Sarah in the Suburbs











{May 14, 2008}   Toxic Friendship

I think when you meet a new person they should come with a warning label. 

Caution:  The contents of this person may cause long term disturbance to your self-esteem.  This person may only want to be your friend because they sense that you are somehow a push over.  She will only call you when she needs money or to make herself feel better about the shitty decisions she makes in her own life.  She will expect you not to judge her and somehow encourage her in her wicked ways.  Although, when you do try to help her, she will proceed to shut you out and make you feel like telling her the truth was the dumbest thing you could have done.  She will then pass you over for every major decision in her life and tell you why you were passed over to make you feel somehow guilty about being honest.

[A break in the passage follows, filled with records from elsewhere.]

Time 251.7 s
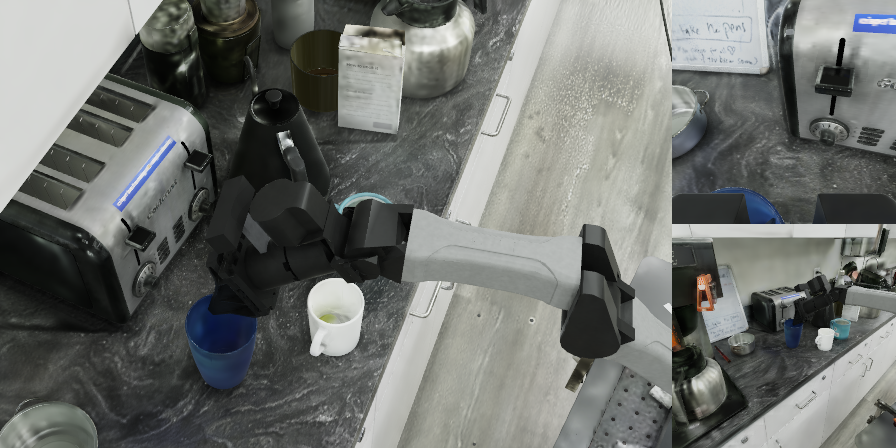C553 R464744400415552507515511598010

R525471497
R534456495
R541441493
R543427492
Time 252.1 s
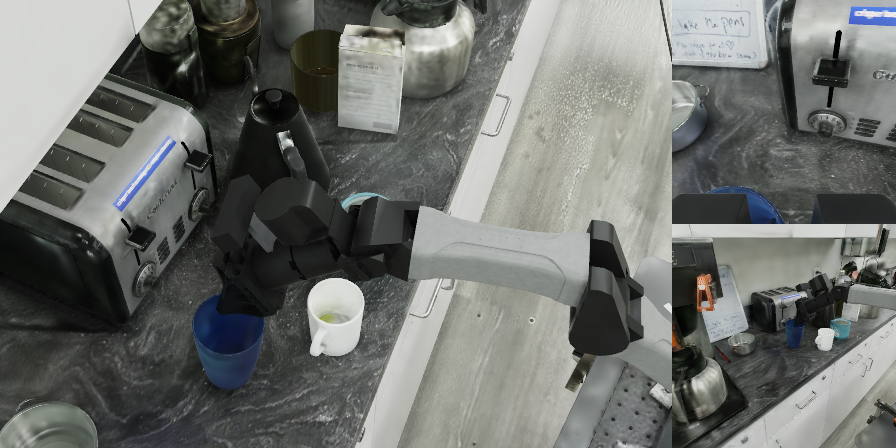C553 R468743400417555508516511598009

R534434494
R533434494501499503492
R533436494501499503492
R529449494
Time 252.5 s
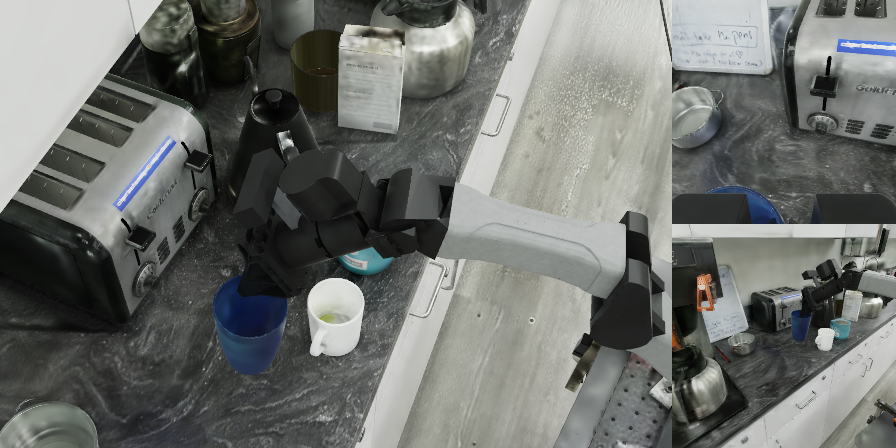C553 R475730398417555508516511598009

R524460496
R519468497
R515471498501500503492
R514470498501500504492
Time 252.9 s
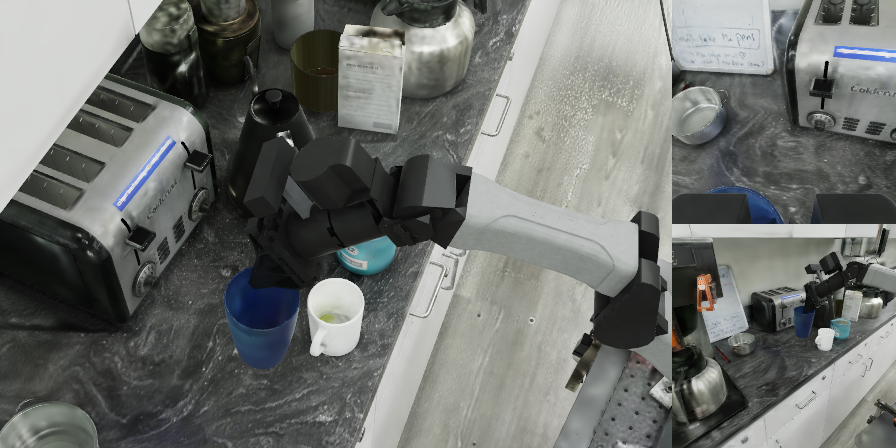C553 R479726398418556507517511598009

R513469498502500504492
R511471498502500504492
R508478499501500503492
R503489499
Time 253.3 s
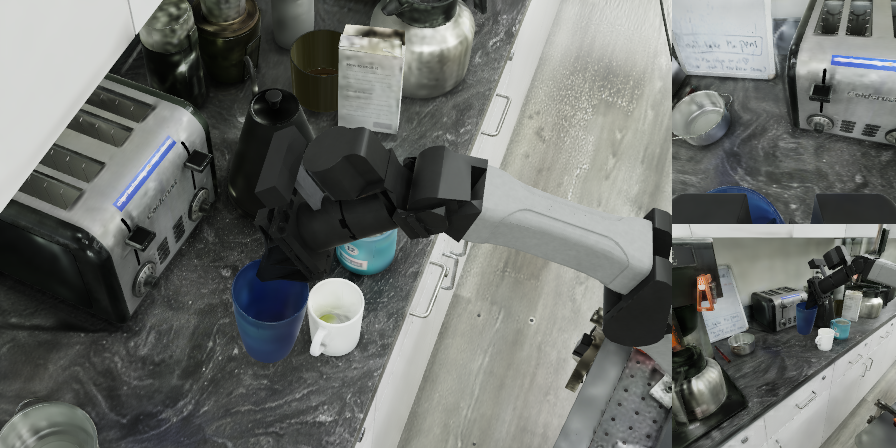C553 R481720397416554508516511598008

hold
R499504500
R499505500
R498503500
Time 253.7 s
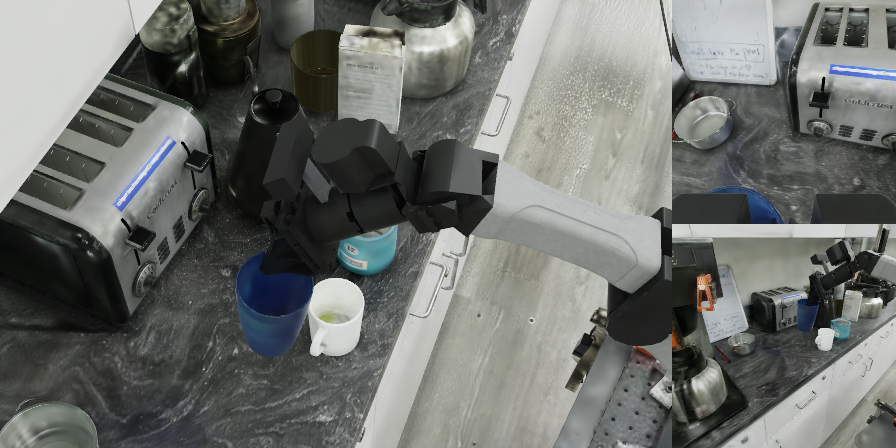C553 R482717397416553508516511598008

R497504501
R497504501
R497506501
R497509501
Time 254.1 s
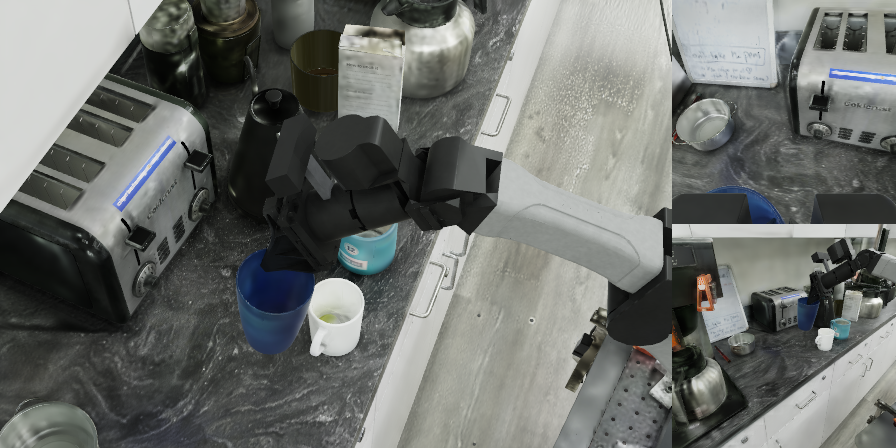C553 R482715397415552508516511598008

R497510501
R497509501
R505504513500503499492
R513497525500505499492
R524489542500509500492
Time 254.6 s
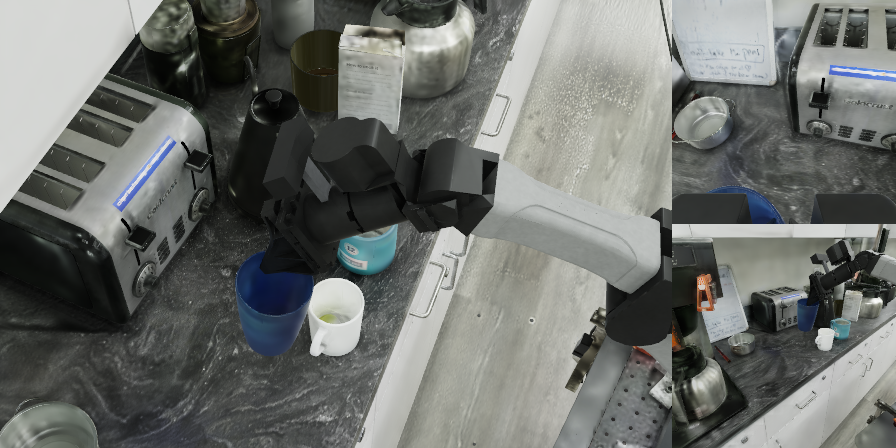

Maybe this warning label is too exact.  Maybe this is just the warning label that my other “close” friend should have come with, because had I seen it on her I think I would have run for the hills screaming about the end of the world. 

I knew something was up when she called yesterday morning at 8:30 am.  I knew it and because of caller ID, I chose to screen.  When someone calls you at 8:30 in the morning and on your house phone, they want money.  I know she needed money because she didn’t leave a message and she didn’t call my cell phone.  That means she was circling the area in hopes that I was home and that she could stop and pick up the money.  I know her, she would tell you that I don’t know her, but I do know her and I know her too well. 

I find it funny that she wants to borrow money from me because she knows I’m not working.  I do side jobs and I make just enough money to go to the grocery store and do little odds and ends for myself.  My husband is a good man who works to pay the bills.  And she knows that he just started a new job.  She must be under the mistaken impression that they paid him the day that he showed up to fill out the paperwork.

I want to be a good friend and do what I can to help her.  But, I don’t know where the friendship should end and debt collector should start.  This woman has borrowed money from me in the past, and I never minded.  But now it just feels like she only calls me because she needs something.  I have watched her daughter for free, after she said that she would pay me.  And I’m not mad or bitter that she didn’t pay me, but she acted like I somehow owed her 10 hours of my life to watch her kid.  She’s a single mom, but she has a live in boyfriend.  When I asked her where the boyfriend would be, she said that he was going out skateboarding with some friends, while she worked a 10 hour shift as a waitress.  When I tried to politely ask why the boyfriend wasn’t working, she said that she didn’t want him to due to some health problems.  When I tried to ask what the health problems were, she avoided the issue.  Whatever they are, all I know is that he is healthy enough to go skateboarding while she worked three to four part time jobs. 

I know better than to question about her choices in men too much because of the last time I told her I didn’t like a boyfriend of hers.  She didn’t believe that he cornered me in their new apartment while they were moving and felt it was his right as my best friends fiancee to feel me up.  After that little confession, I was cut out of her life for 3 years because apparently I made the whole thing up, according to him.  When we ran into each other all those years later she told me how she caught him making out with the person she had chosen to take my place.  I guess the new friend didn’t have the morals that I had because she (the new friend) didn’t stop him.  That happened 4 weeks after she cut me out of her life. 

Anyway, she called me again early this morning.  I get the feeling that I’m going to get another early morning phone call tomorrow too.  If she was calling my cell I would think that she needs someone to talk to.  Which is ok, I’m a good listener.  Granted the last time she called me when she was in a bad mood, it rubbed off on me. 

Am I a bad person for avoiding her?  Should I be calling her back to make sure everything is ok?  Thoughts and suggestions anybody?